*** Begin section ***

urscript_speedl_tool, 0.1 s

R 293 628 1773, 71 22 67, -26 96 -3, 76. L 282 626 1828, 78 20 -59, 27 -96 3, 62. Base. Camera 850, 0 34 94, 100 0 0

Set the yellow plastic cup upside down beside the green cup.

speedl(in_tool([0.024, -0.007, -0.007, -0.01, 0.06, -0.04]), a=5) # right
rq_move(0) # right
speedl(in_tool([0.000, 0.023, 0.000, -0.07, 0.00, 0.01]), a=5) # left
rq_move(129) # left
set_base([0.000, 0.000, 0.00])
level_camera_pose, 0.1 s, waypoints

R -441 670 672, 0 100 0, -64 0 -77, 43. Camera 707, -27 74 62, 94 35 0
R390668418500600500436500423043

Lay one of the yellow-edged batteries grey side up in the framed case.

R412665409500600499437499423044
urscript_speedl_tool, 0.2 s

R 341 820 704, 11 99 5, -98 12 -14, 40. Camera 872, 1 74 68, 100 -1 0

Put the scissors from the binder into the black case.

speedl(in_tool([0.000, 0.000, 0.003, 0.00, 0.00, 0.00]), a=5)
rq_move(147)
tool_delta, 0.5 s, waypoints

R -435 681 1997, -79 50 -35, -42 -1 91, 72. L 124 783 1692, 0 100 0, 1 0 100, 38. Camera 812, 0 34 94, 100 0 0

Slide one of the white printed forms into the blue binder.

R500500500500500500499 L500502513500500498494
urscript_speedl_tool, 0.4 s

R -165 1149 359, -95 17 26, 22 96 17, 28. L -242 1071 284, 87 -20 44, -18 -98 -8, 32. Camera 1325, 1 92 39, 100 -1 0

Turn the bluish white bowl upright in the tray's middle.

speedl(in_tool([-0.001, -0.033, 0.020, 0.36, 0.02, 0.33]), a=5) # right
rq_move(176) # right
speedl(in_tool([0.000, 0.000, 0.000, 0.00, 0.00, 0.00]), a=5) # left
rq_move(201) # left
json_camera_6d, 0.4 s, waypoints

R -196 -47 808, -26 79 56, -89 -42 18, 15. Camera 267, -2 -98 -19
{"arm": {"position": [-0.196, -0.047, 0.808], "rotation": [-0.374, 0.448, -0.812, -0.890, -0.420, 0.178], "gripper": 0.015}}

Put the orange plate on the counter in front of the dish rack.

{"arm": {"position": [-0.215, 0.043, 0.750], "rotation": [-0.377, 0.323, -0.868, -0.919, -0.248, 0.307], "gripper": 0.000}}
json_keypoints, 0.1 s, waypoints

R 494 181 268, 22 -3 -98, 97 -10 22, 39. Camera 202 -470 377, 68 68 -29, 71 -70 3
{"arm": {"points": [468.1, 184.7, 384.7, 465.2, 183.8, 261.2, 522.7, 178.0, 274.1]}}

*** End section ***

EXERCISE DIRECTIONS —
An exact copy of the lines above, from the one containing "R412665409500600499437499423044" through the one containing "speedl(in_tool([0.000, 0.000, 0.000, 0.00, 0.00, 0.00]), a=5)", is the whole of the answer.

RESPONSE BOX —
R412665409500600499437499423044
urscript_speedl_tool, 0.2 s

R 341 820 704, 11 99 5, -98 12 -14, 40. Camera 872, 1 74 68, 100 -1 0

Put the scissors from the binder into the black case.

speedl(in_tool([0.000, 0.000, 0.003, 0.00, 0.00, 0.00]), a=5)
rq_move(147)
tool_delta, 0.5 s, waypoints

R -435 681 1997, -79 50 -35, -42 -1 91, 72. L 124 783 1692, 0 100 0, 1 0 100, 38. Camera 812, 0 34 94, 100 0 0

Slide one of the white printed forms into the blue binder.

R500500500500500500499 L500502513500500498494
urscript_speedl_tool, 0.4 s

R -165 1149 359, -95 17 26, 22 96 17, 28. L -242 1071 284, 87 -20 44, -18 -98 -8, 32. Camera 1325, 1 92 39, 100 -1 0

Turn the bluish white bowl upright in the tray's middle.

speedl(in_tool([-0.001, -0.033, 0.020, 0.36, 0.02, 0.33]), a=5) # right
rq_move(176) # right
speedl(in_tool([0.000, 0.000, 0.000, 0.00, 0.00, 0.00]), a=5) # left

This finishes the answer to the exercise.